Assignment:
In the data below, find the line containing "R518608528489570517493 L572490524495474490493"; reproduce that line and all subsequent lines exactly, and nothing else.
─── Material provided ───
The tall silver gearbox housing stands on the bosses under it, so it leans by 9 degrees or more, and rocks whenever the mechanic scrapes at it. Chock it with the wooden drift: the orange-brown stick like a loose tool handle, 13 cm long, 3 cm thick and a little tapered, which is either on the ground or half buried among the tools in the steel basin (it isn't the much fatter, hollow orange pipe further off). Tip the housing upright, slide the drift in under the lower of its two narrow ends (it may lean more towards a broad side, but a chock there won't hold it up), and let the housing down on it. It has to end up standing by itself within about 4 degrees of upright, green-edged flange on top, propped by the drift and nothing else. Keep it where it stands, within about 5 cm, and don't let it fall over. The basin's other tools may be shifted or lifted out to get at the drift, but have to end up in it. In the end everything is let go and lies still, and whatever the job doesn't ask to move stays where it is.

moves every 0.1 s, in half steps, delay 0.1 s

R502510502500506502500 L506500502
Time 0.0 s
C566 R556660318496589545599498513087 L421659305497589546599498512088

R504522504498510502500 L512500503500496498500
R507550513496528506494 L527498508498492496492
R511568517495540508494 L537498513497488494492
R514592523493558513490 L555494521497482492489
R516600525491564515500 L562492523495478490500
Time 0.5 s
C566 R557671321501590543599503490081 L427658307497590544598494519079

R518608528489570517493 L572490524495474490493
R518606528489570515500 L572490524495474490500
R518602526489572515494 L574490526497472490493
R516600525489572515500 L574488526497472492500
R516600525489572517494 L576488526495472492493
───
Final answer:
R518608528489570517493 L572490524495474490493
R518606528489570515500 L572490524495474490500
R518602526489572515494 L574490526497472490493
R516600525489572515500 L574488526497472492500
R516600525489572517494 L576488526495472492493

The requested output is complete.